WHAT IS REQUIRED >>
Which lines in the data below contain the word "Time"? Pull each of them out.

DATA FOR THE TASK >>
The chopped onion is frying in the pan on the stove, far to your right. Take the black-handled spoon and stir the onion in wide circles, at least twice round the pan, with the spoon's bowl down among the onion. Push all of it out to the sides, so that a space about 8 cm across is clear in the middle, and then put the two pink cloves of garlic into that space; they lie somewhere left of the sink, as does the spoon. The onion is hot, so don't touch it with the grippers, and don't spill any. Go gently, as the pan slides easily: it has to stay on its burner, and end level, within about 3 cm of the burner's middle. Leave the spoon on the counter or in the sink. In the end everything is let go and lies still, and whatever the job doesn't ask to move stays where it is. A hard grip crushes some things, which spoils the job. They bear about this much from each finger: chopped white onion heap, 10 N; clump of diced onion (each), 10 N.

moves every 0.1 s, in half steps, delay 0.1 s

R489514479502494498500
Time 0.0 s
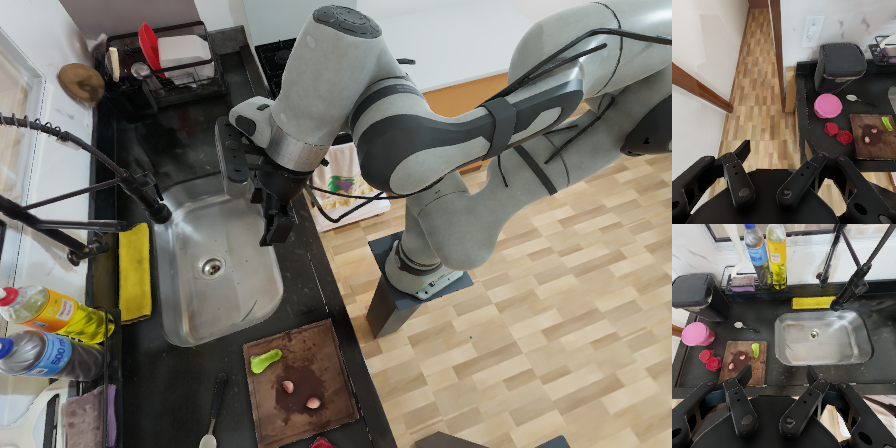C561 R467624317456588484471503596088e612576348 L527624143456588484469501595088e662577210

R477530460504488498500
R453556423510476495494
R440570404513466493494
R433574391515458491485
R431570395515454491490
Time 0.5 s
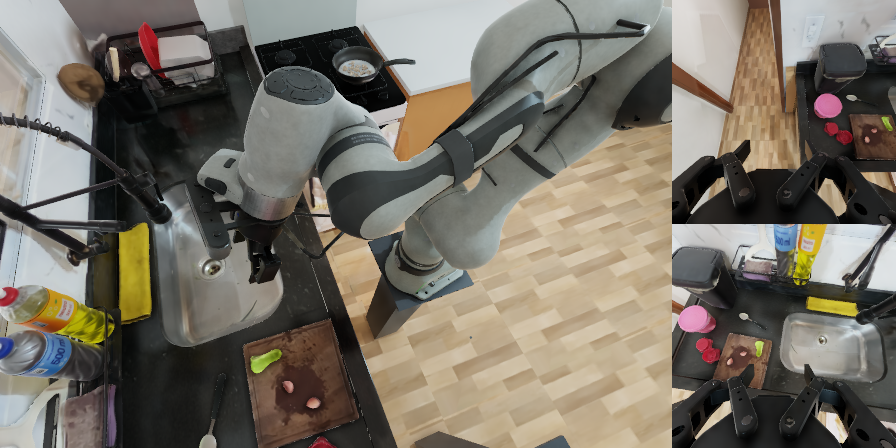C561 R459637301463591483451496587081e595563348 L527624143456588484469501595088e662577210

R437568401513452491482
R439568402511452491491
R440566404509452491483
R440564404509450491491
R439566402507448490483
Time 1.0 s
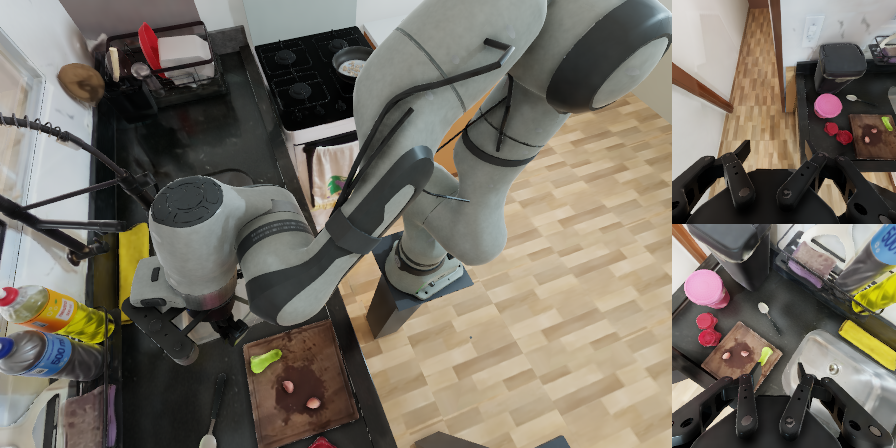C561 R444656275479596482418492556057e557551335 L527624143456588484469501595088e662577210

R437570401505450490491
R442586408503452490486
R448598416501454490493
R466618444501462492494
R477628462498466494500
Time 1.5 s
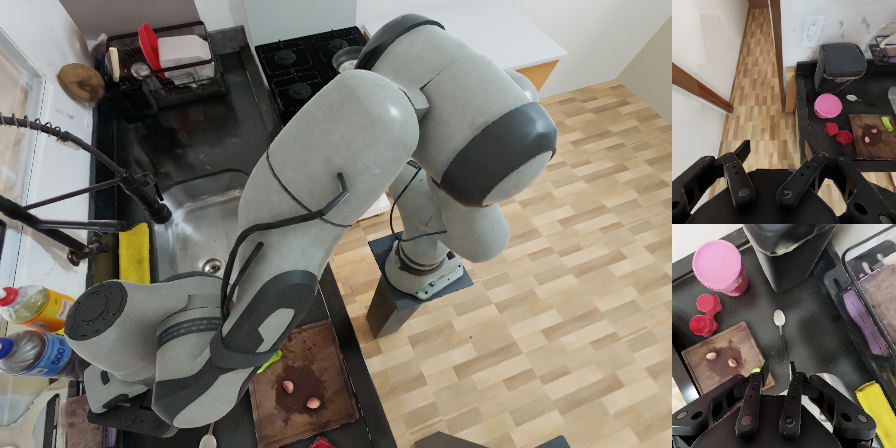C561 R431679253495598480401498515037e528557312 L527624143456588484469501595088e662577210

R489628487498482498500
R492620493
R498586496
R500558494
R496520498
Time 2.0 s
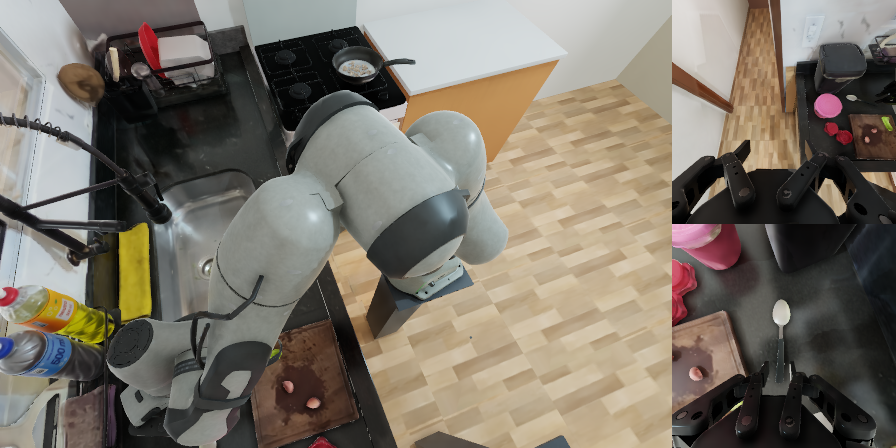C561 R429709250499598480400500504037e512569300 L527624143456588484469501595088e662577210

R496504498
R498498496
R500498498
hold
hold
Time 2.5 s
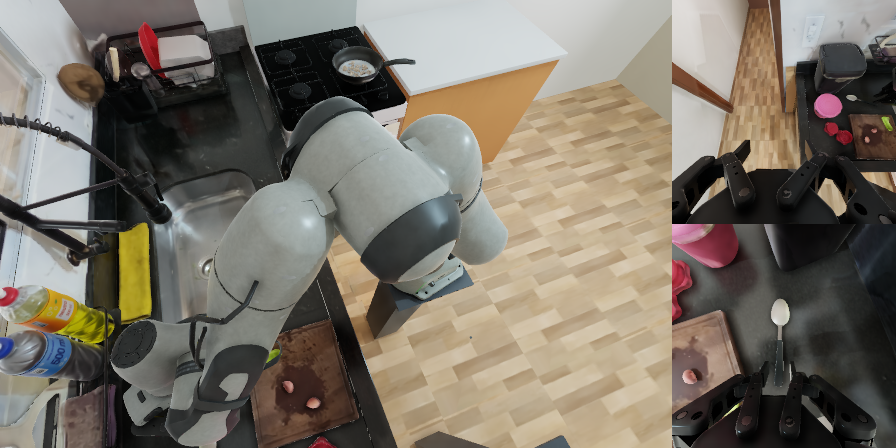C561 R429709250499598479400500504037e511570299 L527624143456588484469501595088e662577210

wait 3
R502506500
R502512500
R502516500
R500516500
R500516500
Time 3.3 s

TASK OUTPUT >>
Time 0.0 s
Time 0.5 s
Time 1.0 s
Time 1.5 s
Time 2.0 s
Time 2.5 s
Time 3.3 s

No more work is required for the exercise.